Today I came across a nice problem in a piece of code one of our colleagues sent around asking for improvements. The problem consists of grouping a large List of lines according to some characteristics. Once the List grew large, the function which took care of the grouping took over 2 minutes to group the dataset.
The problem
Let’s first give a fictitious example of the domain and function that was wreaking havoc:
[code lang="scala"]
case class Container(lines: List[Contained])
case class Contained(key: String, value: String)
def group(ts: List[_]) = ts.foldLeft(List[Container]()) {
case (l: List[Container], r: Contained) =>
r match {
case Contained("", "") => l
case x @ Contained("", _) => {
l.init ++ List(Container(l.last.lines ::: x :: Nil))
}
case x : Contained => l ++ List(Container(List[Contained](x)))
case _ => l
}
}
[/code]
If the function was called on a suitably large list (100,000 items), execution time jumped to 130 seconds. Though the code is functionally sound, it isn’t all that optimized for Scala Lists. That leaves us with a number of possible optimizations:
- Replace each List with ListBuffer, making it effectively a mutable collection of mutable objects
- Make the Container object mutable by using a ListBuffer
- Optimize the function for Lists
Because the first and second scenarios don’t differ much, I’ll just present the first and last one here.
Fully mutable solution
[code lang="scala"]
case class Container(lines: ListBuffer[Contained])
case class Contained(key: String, value: String)

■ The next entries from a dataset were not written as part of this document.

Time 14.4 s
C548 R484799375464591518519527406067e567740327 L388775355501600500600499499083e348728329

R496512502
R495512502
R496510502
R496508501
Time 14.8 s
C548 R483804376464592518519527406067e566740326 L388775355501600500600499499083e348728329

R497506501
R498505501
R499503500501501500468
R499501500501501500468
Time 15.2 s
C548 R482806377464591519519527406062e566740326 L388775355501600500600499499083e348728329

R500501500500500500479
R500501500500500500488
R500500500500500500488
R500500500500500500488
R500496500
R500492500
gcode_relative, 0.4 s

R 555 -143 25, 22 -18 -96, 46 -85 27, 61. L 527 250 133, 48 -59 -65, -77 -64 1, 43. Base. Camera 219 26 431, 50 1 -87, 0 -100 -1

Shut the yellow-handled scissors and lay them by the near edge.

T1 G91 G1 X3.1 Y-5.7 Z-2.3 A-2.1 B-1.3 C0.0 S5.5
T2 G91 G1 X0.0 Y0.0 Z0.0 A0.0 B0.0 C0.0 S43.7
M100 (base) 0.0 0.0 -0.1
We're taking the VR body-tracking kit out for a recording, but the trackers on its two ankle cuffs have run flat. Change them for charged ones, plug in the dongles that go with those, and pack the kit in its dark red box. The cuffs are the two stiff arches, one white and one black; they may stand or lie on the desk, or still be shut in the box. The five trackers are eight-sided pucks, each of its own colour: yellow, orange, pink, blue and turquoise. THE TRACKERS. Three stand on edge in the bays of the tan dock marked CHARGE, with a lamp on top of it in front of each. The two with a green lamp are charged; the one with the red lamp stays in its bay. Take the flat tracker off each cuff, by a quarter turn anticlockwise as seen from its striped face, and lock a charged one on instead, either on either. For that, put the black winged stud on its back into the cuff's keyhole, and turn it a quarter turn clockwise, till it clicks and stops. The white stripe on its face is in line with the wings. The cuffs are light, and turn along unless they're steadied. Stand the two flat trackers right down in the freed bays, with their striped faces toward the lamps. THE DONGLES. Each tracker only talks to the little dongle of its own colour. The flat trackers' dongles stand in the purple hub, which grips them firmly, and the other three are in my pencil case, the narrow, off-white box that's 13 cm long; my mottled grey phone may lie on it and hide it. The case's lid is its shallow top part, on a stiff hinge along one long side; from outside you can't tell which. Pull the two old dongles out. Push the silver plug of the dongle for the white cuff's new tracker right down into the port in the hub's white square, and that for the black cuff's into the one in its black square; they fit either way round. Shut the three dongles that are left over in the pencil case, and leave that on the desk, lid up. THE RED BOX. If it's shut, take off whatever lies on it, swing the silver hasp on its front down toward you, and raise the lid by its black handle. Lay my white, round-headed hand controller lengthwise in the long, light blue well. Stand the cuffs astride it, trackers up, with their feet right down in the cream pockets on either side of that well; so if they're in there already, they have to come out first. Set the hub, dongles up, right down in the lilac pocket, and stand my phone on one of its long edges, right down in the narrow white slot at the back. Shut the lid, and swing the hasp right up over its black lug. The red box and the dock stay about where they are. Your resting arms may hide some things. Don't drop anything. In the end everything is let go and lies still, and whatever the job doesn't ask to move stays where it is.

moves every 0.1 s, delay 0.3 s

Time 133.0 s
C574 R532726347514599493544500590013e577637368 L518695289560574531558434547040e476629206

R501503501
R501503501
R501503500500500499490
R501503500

def group(ts: List[_]) = ts.foldLeft(ListBuffer[Container]()) {
case (l: ListBuffer[Container], r: Contained) =>
r match {
case Contained("", "") => l
case x @ Contained("", _) => {
l.last.lines.append(x)
l
}
case x : Contained => l.append(Container(ListBuffer[Contained](x))); l
case _ => l
}
}
[/code]
The execution speed over 100,000 items for this solution is around 350ms, quite an achievement by just using mutable objects.
Optimizing the immutable function
The first two options improve the runtime speed considerably, but both make the objects mutable. This is an evil we can avoid if we take a closer look at the group function and the List operations it’s using. The two main operations the group function is using are: List.init and List.last. Let’s take a look at the operations on List and their complexity:
List.head | O(1) |
List.tail | O(1) |
List.last | O(n) |
List.init | O(n) |
List.reverse | O(n) |
We can easily rewrite the group function to use head and tail instead of last and init. Each is the other’s counterpart on a reversed list, ie.
[code lang="scala"]
list.init == list.reverse.tail.reverse
and
list.last == list.reverse.head
[/code]
If we just immediately build the reverse lists, we just need to reverse once at the end. And we’ve saved a lot of O(n) operations. Let’s have a look at the optimized version, without the final reversing:
[code lang="scala"]
def improvedGroup(ts: List[_]) = ts.foldLeft(List[Container]()) {
case (l: List[Container], r: Contained) =>
r match {
case Contained("", "") => l
case x @ Contained("", _) => {
List(Container(List(x) ++ l.head.lines)) ++ l.tail
}
case x : Contained => List(Container(List[Contained](x))) ++ l
case _ => l
}
}
[/code]
The only remaining problem now is that the List[Container] and the lines of the Container are both reversed, so in order to get the same result, the function needs to be adapted a bit more to:
[code lang="scala"]
def fastGroup(ts: List[_]) = improvedGroup(ts).reverse.map(x => Container(x.lines.reverse))
[/code]
Now the fastGroup function delivers the same results, and its runtime speed over 100,000 items is around 450ms.
I don’t know about you, but I prefer the last solution. Though you need to remember to put the elements in the right order again after the grouping, you don’t sacrifice immutability. It sometimes pays off to work towards a solution one step at a time, instead of trying to craft it all at once.